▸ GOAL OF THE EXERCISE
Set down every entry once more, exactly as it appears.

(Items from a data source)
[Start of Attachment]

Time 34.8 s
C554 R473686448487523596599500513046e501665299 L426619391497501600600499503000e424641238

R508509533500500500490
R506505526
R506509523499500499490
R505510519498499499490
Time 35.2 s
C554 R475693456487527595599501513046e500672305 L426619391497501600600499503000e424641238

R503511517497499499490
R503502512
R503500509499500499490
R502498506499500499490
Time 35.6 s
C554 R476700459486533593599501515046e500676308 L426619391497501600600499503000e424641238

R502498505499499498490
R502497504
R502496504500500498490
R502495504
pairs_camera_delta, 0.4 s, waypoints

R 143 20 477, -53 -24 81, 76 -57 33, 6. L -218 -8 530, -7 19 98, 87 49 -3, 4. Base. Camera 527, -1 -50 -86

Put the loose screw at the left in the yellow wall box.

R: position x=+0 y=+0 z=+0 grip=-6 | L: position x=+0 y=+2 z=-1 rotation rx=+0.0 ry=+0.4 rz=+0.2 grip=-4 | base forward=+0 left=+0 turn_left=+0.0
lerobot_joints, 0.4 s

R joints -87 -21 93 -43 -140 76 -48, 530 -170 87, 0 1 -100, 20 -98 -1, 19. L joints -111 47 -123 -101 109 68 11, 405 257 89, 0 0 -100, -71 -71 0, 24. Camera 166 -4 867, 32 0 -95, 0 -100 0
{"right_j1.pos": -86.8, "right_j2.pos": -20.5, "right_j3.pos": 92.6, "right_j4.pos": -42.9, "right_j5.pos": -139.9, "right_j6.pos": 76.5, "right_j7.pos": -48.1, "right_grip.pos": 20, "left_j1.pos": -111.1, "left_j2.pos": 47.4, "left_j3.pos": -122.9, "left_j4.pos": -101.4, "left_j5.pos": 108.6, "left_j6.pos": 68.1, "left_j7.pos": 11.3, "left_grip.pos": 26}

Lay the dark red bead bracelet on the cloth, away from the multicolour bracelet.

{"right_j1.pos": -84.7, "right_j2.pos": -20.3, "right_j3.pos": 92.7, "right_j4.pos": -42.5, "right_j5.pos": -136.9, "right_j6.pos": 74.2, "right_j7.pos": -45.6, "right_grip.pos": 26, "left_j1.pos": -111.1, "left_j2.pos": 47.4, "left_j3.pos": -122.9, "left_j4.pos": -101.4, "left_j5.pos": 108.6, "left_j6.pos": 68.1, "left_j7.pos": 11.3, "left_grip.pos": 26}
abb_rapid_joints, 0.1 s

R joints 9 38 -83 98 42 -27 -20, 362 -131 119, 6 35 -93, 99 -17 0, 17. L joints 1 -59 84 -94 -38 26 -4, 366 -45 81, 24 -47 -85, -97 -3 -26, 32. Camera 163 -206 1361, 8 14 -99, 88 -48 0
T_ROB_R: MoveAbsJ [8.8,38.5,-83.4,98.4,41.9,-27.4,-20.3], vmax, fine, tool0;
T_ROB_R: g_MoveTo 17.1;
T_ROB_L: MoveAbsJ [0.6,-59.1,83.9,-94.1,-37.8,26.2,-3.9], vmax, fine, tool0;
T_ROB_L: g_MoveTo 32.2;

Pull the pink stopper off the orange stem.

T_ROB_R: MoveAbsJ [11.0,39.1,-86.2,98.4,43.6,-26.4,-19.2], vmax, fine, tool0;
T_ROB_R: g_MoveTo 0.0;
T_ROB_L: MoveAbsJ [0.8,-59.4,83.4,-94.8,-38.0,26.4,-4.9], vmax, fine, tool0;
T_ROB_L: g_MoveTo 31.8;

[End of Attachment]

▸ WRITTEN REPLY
Time 34.8 s
C554 R473686448487523596599500513046e501665299 L426619391497501600600499503000e424641238

R508509533500500500490
R506505526
R506509523499500499490
R505510519498499499490
Time 35.2 s
C554 R475693456487527595599501513046e500672305 L426619391497501600600499503000e424641238

R503511517497499499490
R503502512
R503500509499500499490
R502498506499500499490
Time 35.6 s
C554 R476700459486533593599501515046e500676308 L426619391497501600600499503000e424641238

R502498505499499498490
R502497504
R502496504500500498490
R502495504
pairs_camera_delta, 0.4 s, waypoints

R 143 20 477, -53 -24 81, 76 -57 33, 6. L -218 -8 530, -7 19 98, 87 49 -3, 4. Base. Camera 527, -1 -50 -86

Put the loose screw at the left in the yellow wall box.

R: position x=+0 y=+0 z=+0 grip=-6 | L: position x=+0 y=+2 z=-1 rotation rx=+0.0 ry=+0.4 rz=+0.2 grip=-4 | base forward=+0 left=+0 turn_left=+0.0
lerobot_joints, 0.4 s

R joints -87 -21 93 -43 -140 76 -48, 530 -170 87, 0 1 -100, 20 -98 -1, 19. L joints -111 47 -123 -101 109 68 11, 405 257 89, 0 0 -100, -71 -71 0, 24. Camera 166 -4 867, 32 0 -95, 0 -100 0
{"right_j1.pos": -86.8, "right_j2.pos": -20.5, "right_j3.pos": 92.6, "right_j4.pos": -42.9, "right_j5.pos": -139.9, "right_j6.pos": 76.5, "right_j7.pos": -48.1, "right_grip.pos": 20, "left_j1.pos": -111.1, "left_j2.pos": 47.4, "left_j3.pos": -122.9, "left_j4.pos": -101.4, "left_j5.pos": 108.6, "left_j6.pos": 68.1, "left_j7.pos": 11.3, "left_grip.pos": 26}

Lay the dark red bead bracelet on the cloth, away from the multicolour bracelet.

{"right_j1.pos": -84.7, "right_j2.pos": -20.3, "right_j3.pos": 92.7, "right_j4.pos": -42.5, "right_j5.pos": -136.9, "right_j6.pos": 74.2, "right_j7.pos": -45.6, "right_grip.pos": 26, "left_j1.pos": -111.1, "left_j2.pos": 47.4, "left_j3.pos": -122.9, "left_j4.pos": -101.4, "left_j5.pos": 108.6, "left_j6.pos": 68.1, "left_j7.pos": 11.3, "left_grip.pos": 26}
abb_rapid_joints, 0.1 s

R joints 9 38 -83 98 42 -27 -20, 362 -131 119, 6 35 -93, 99 -17 0, 17. L joints 1 -59 84 -94 -38 26 -4, 366 -45 81, 24 -47 -85, -97 -3 -26, 32. Camera 163 -206 1361, 8 14 -99, 88 -48 0
T_ROB_R: MoveAbsJ [8.8,38.5,-83.4,98.4,41.9,-27.4,-20.3], vmax, fine, tool0;
T_ROB_R: g_MoveTo 17.1;
T_ROB_L: MoveAbsJ [0.6,-59.1,83.9,-94.1,-37.8,26.2,-3.9], vmax, fine, tool0;
T_ROB_L: g_MoveTo 32.2;

Pull the pink stopper off the orange stem.

T_ROB_R: MoveAbsJ [11.0,39.1,-86.2,98.4,43.6,-26.4,-19.2], vmax, fine, tool0;
T_ROB_R: g_MoveTo 0.0;
T_ROB_L: MoveAbsJ [0.8,-59.4,83.4,-94.8,-38.0,26.4,-4.9], vmax, fine, tool0;
T_ROB_L: g_MoveTo 31.8;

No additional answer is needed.